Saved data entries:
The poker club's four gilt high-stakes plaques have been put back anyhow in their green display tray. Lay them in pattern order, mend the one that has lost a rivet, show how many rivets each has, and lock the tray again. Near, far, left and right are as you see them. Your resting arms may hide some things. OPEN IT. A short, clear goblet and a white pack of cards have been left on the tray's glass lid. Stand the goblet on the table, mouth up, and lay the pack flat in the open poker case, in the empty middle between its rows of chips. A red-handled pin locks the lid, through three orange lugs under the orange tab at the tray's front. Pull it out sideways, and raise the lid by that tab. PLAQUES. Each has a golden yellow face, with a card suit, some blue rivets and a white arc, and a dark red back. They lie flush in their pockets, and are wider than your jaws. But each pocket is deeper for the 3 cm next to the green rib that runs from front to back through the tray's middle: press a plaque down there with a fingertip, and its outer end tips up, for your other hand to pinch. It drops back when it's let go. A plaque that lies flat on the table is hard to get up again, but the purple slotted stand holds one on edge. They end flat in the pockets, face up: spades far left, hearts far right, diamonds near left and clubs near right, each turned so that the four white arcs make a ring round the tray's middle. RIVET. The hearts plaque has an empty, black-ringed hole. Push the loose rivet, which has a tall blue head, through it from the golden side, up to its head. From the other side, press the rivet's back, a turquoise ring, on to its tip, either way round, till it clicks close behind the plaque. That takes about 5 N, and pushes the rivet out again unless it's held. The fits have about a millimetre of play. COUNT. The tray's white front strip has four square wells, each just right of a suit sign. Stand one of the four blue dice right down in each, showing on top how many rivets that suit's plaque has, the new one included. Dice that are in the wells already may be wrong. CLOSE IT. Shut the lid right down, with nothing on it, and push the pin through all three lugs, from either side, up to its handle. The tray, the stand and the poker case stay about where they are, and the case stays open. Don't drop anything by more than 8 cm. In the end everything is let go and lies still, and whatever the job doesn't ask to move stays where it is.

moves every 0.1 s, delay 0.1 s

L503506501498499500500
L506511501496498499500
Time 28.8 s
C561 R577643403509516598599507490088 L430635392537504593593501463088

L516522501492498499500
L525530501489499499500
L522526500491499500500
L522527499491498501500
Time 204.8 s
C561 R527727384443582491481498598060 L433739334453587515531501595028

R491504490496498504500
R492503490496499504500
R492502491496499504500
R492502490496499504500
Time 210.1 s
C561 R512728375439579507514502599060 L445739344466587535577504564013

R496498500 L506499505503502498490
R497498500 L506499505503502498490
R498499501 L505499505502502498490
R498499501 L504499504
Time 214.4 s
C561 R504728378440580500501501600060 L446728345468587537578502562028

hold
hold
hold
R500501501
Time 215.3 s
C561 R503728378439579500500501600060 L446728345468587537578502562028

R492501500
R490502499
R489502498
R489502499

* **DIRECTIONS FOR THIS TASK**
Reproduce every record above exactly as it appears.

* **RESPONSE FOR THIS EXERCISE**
The poker club's four gilt high-stakes plaques have been put back anyhow in their green display tray. Lay them in pattern order, mend the one that has lost a rivet, show how many rivets each has, and lock the tray again. Near, far, left and right are as you see them. Your resting arms may hide some things. OPEN IT. A short, clear goblet and a white pack of cards have been left on the tray's glass lid. Stand the goblet on the table, mouth up, and lay the pack flat in the open poker case, in the empty middle between its rows of chips. A red-handled pin locks the lid, through three orange lugs under the orange tab at the tray's front. Pull it out sideways, and raise the lid by that tab. PLAQUES. Each has a golden yellow face, with a card suit, some blue rivets and a white arc, and a dark red back. They lie flush in their pockets, and are wider than your jaws. But each pocket is deeper for the 3 cm next to the green rib that runs from front to back through the tray's middle: press a plaque down there with a fingertip, and its outer end tips up, for your other hand to pinch. It drops back when it's let go. A plaque that lies flat on the table is hard to get up again, but the purple slotted stand holds one on edge. They end flat in the pockets, face up: spades far left, hearts far right, diamonds near left and clubs near right, each turned so that the four white arcs make a ring round the tray's middle. RIVET. The hearts plaque has an empty, black-ringed hole. Push the loose rivet, which has a tall blue head, through it from the golden side, up to its head. From the other side, press the rivet's back, a turquoise ring, on to its tip, either way round, till it clicks close behind the plaque. That takes about 5 N, and pushes the rivet out again unless it's held. The fits have about a millimetre of play. COUNT. The tray's white front strip has four square wells, each just right of a suit sign. Stand one of the four blue dice right down in each, showing on top how many rivets that suit's plaque has, the new one included. Dice that are in the wells already may be wrong. CLOSE IT. Shut the lid right down, with nothing on it, and push the pin through all three lugs, from either side, up to its handle. The tray, the stand and the poker case stay about where they are, and the case stays open. Don't drop anything by more than 8 cm. In the end everything is let go and lies still, and whatever the job doesn't ask to move stays where it is.

moves every 0.1 s, delay 0.1 s

L503506501498499500500
L506511501496498499500
Time 28.8 s
C561 R577643403509516598599507490088 L430635392537504593593501463088

L516522501492498499500
L525530501489499499500
L522526500491499500500
L522527499491498501500
Time 204.8 s
C561 R527727384443582491481498598060 L433739334453587515531501595028

R491504490496498504500
R492503490496499504500
R492502491496499504500
R492502490496499504500
Time 210.1 s
C561 R512728375439579507514502599060 L445739344466587535577504564013

R496498500 L506499505503502498490
R497498500 L506499505503502498490
R498499501 L505499505502502498490
R498499501 L504499504
Time 214.4 s
C561 R504728378440580500501501600060 L446728345468587537578502562028

hold
hold
hold
R500501501
Time 215.3 s
C561 R503728378439579500500501600060 L446728345468587537578502562028

R492501500
R490502499
R489502498
R489502499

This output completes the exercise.